Justice Dept.Files Antitrust Suit Against Google
- U.S. DOJ files an antitrust suit against Google.
- Suit alleges that Google uses anti-competitive practices in online search and advertising.
- Eleven state attorneys general joined the suit as plaintiffs.
The U.S. Department of Justice has filed an antitrust lawsuit against Google, alleging that the online giant engaged in anticompetitive conduct to preserve monopolies in search and search-advertising. The lawsuit, according to multiple reports, is the first of many long-anticipated actions by the Justice Dept. over massive tech companies like Alphabet, the parent of Google, Apple, Amazon and Facebook.
The Justice Dept.'s lawsuit alleges that Google uses a web of interlocking businesses that it owns or controls to lock out competitors from the highly lucrative internet advertising market. With 80% of market share in online search, Google's dominance, the lawsuit says, makes it impossible for competitors to have their search results appear in front of consumers.
11 States Joined Case as Plaintiffs
The case—more than a year in the making—also involves 11 Republican state attorneys general, who have joined the Justice Dept. as plaintiffs in the case.
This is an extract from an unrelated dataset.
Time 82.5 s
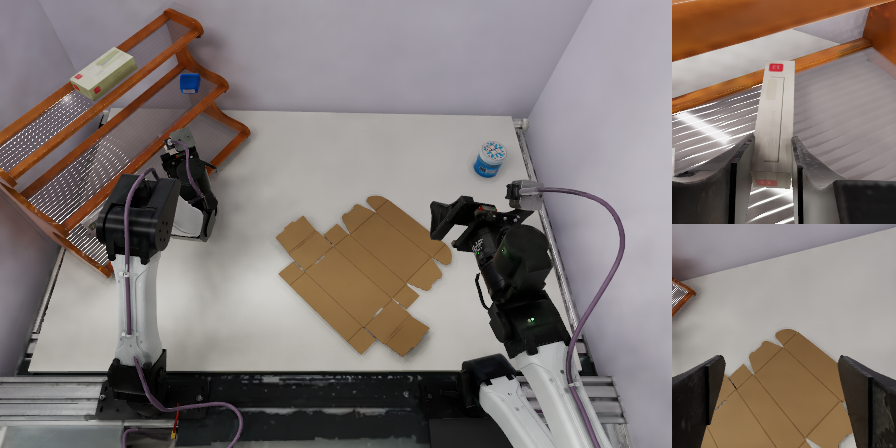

Those states are Arkansas, Florida, Georgia, Indiana, Kentucky, Louisiana, Mississippi, Missouri, Montana, South Carolina and Texas, according to an open docket of the case filed Tuesday morning.
The suit also alleges that Google uses lucrative arrangements with mobile phone carriers to preload its search application on its Android operating system. The government alleges that Google unlawfully prohibits competitors’ search applications from being preloaded on phones under revenue-sharing arrangements, according to The Wall Street Journal.
Alphabet, which owns Google, has more than $120 billion cash on hand, and has the resources to fight a long and protracted legal battle. It has claimed in the past that it offers its services for free, and is therefore not a monopoly. The FTC tried to fight a similar battle with Google in 2012, but ultimately settled with the company in 2013 after Google agreed to make slight changes to its practices. If the Justice department prevails, Google may be forced to change the way it operates and possibly break up its businesses.
The Justice Department’s lawsuit reportedly does not specify particular remedies, which would be addressed in a later case.
Investors have clearly not been worrying too much about the Justice Dept.'s mounting case against Google, or other tech giants it is said to be pursuing. The FAANG stocks, including Alphabet, have been among the top performers across all markets since the DOJ investigation began.